Losing a job feels like having the rug pulled out from under you. But thinking about losing your health insurance can feel like they wrapped you up in that rug and threw you in the river. Here are some ways you can avoid that sinking feeling and get some coverage.
Ask your employer to extend your healthcare benefits
- Description: It’s completely up to the employer, but it can’t hurt to ask if they would give you 3-6 months extension on your insurance as a show of appreciation for your service.
- Advantage: This is the best case scenario since you could maintain your current plan with no additional expenses.
- Disadvantage: It’s really just a temporary solution.
- Description: If you are laid off, the Consolidated Omnibus Budget Reconciliation Act (COBRA) act of 1986 states that must be provided with the option to buy an extension of your health coverage for up to 18 months.
- Advantage: If you have a pre-existing condition, COBRA may very well be your best option.
- Disadvantage: While it is possible in some cases to negotiate with the company laying you off for them to pay for your COBRA benefits, in most cases you are going to pay for it yourself… and potentially pay A LOT at that.
Your spouse’s plan
- Description: If you act within 30 days of losing your job, you should be able to join your husband or wife’s plan without having to wait for open enrollment.
- Advantage: In many cases this can be the most cost-effective approach and give you protection from being excluded for a pre-existing condition.
- Disadvantage: You need to act quickly, or you may have to wait a while.

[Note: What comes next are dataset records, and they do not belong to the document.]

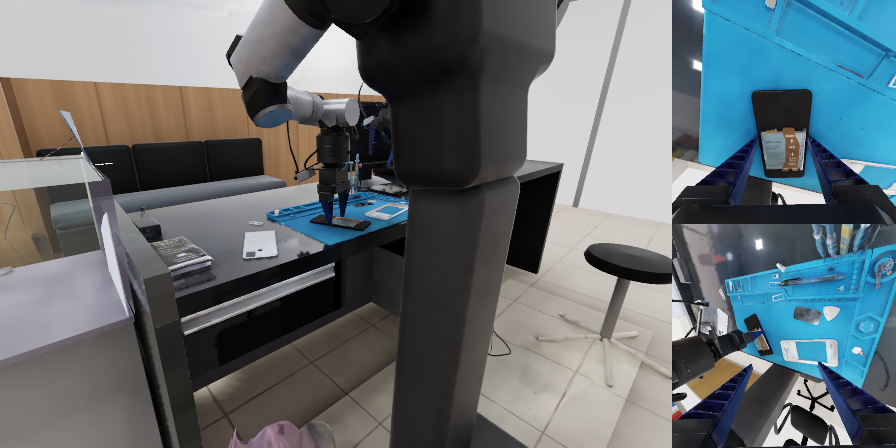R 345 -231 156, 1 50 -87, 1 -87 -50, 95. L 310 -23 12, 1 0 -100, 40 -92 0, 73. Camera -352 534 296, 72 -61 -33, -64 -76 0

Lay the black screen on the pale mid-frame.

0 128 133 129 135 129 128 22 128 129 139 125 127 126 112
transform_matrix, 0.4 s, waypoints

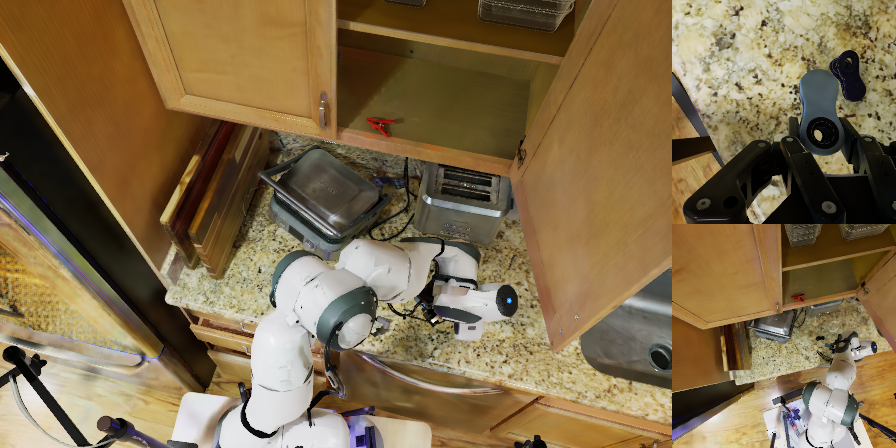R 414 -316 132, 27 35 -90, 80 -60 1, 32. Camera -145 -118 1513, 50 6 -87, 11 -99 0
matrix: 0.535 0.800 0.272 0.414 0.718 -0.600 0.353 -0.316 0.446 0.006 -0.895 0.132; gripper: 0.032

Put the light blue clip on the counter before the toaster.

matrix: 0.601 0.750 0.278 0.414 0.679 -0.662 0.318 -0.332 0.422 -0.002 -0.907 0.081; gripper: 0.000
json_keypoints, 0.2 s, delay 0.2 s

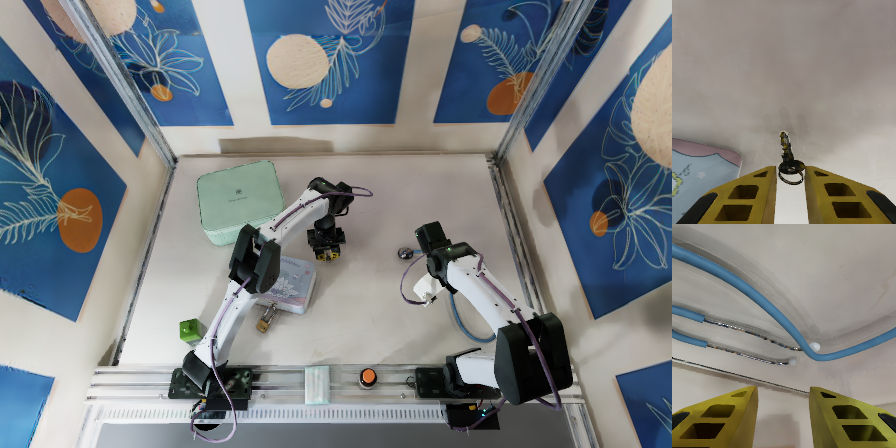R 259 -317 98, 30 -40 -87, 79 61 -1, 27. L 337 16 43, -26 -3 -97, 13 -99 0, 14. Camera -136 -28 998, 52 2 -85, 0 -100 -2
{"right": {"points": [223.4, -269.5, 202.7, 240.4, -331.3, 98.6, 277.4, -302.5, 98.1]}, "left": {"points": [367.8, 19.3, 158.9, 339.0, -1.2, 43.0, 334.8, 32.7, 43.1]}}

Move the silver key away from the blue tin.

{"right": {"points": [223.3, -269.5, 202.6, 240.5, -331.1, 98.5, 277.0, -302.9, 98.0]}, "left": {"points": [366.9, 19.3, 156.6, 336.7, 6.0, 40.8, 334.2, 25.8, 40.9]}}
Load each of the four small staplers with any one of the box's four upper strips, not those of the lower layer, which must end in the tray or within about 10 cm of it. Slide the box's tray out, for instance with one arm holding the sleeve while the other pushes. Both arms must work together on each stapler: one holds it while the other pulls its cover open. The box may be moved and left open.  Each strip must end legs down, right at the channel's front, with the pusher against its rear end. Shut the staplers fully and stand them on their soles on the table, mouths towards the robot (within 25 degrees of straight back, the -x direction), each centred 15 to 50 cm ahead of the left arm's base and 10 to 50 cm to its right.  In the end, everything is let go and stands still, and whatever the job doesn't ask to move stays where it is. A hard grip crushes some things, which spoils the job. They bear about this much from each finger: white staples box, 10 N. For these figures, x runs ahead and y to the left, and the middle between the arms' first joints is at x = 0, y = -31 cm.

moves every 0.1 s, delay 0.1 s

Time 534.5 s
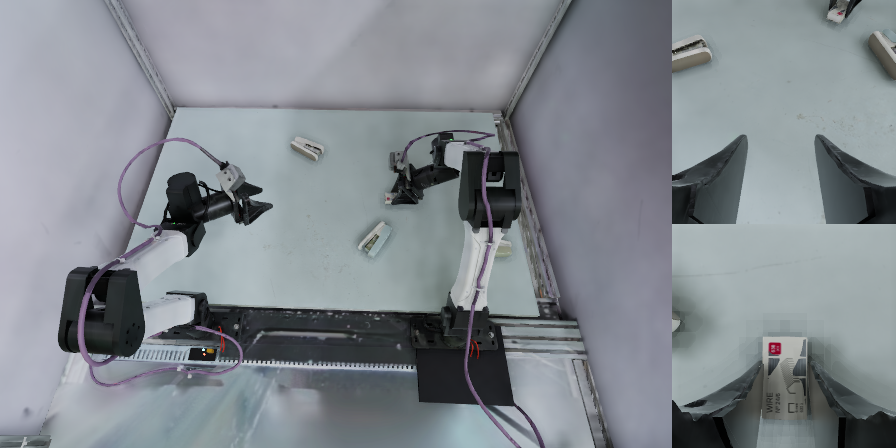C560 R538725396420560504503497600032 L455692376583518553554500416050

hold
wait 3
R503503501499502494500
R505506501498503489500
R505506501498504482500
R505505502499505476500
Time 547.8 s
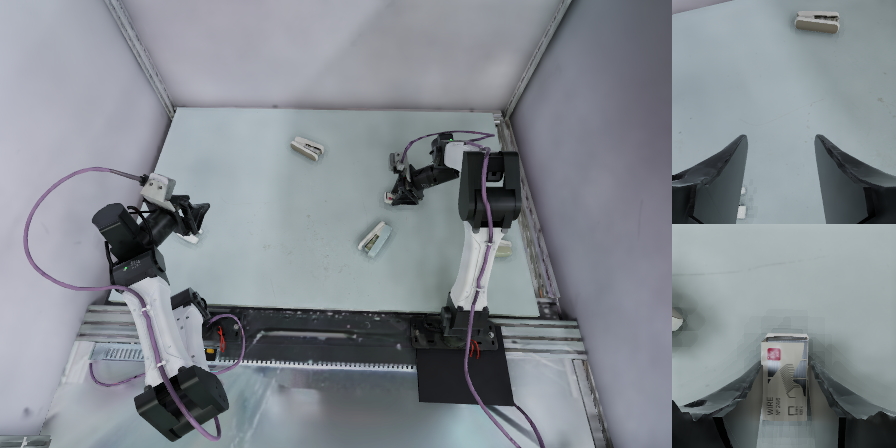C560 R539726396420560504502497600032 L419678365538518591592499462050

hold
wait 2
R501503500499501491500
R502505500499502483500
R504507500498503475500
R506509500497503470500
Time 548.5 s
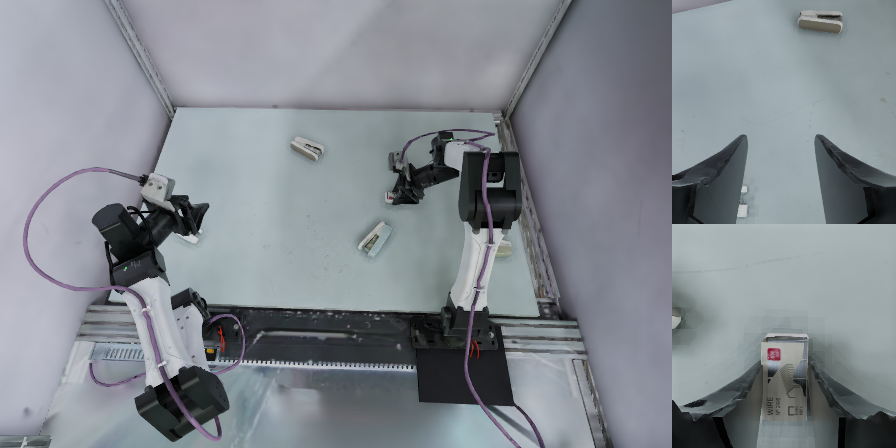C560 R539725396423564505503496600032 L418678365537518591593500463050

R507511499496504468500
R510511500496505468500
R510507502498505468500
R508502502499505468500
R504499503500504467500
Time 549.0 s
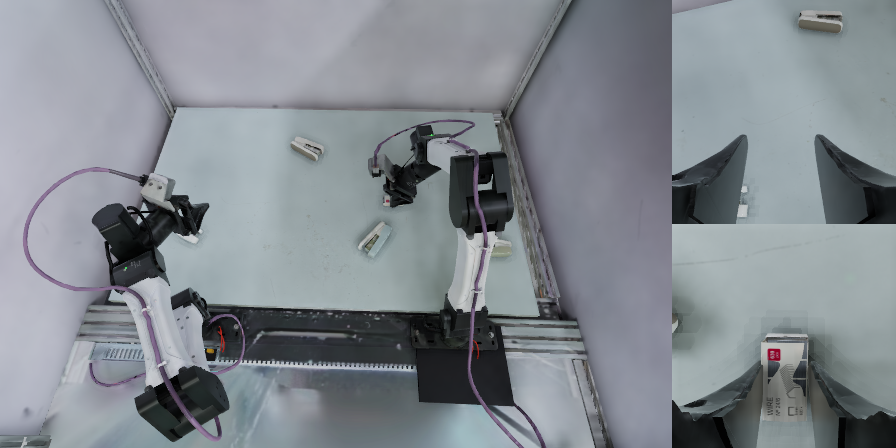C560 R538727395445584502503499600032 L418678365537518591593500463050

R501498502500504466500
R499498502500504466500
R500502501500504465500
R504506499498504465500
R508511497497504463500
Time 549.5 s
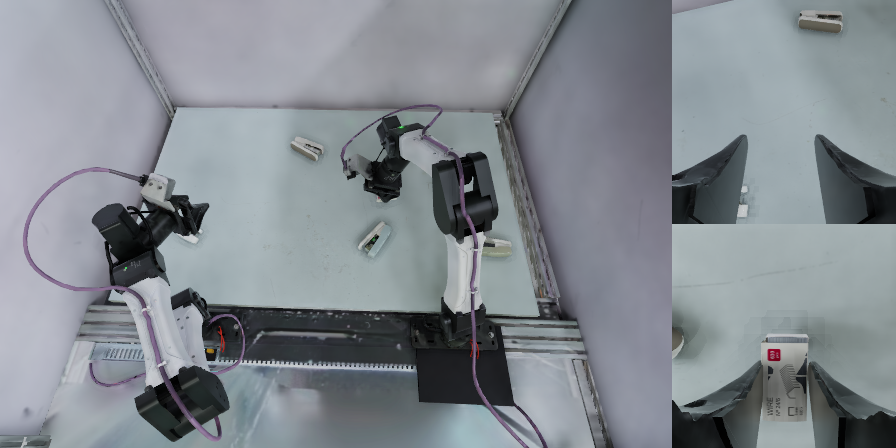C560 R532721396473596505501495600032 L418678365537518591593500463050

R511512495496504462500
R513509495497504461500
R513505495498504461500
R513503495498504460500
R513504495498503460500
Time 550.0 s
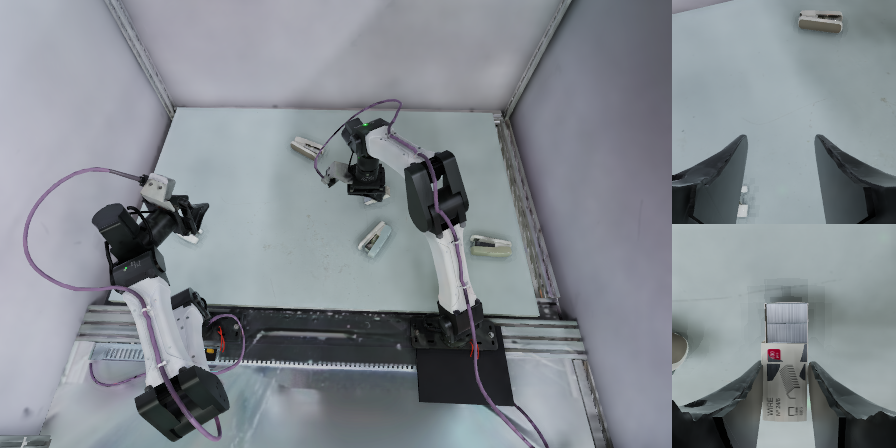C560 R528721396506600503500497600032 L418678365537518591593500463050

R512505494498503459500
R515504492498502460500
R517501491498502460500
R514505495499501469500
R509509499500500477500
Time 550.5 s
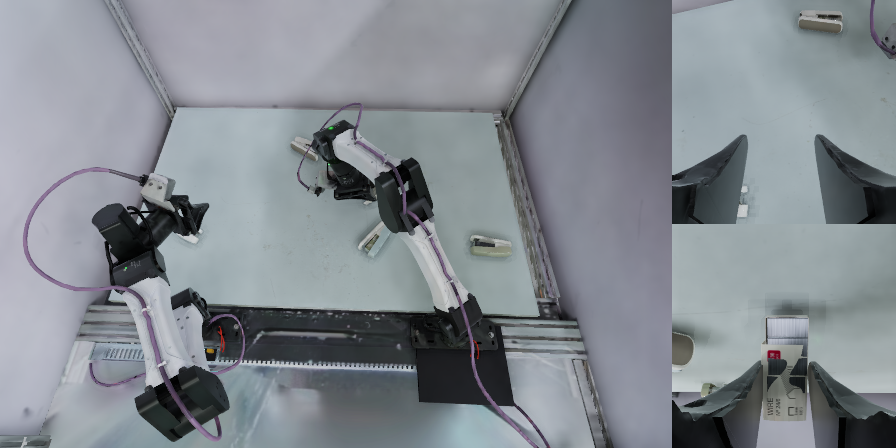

- Description: You can use an insurance agent or broker to buy a plan on the open market or go to www.ehealthinsurance.com to compare prices. Keep in mind that with any option you choose you need to make a decision within 62 days from when your previous coverage was terminated since waiting longer can mean you could be excluded from coverage for pre-existing conditions.
- Advantage: You get to make your own choice on the plan that best suits you.
- Disadvantage: It may be extremely difficult to get affordable coverage if you have an already-present medical issue.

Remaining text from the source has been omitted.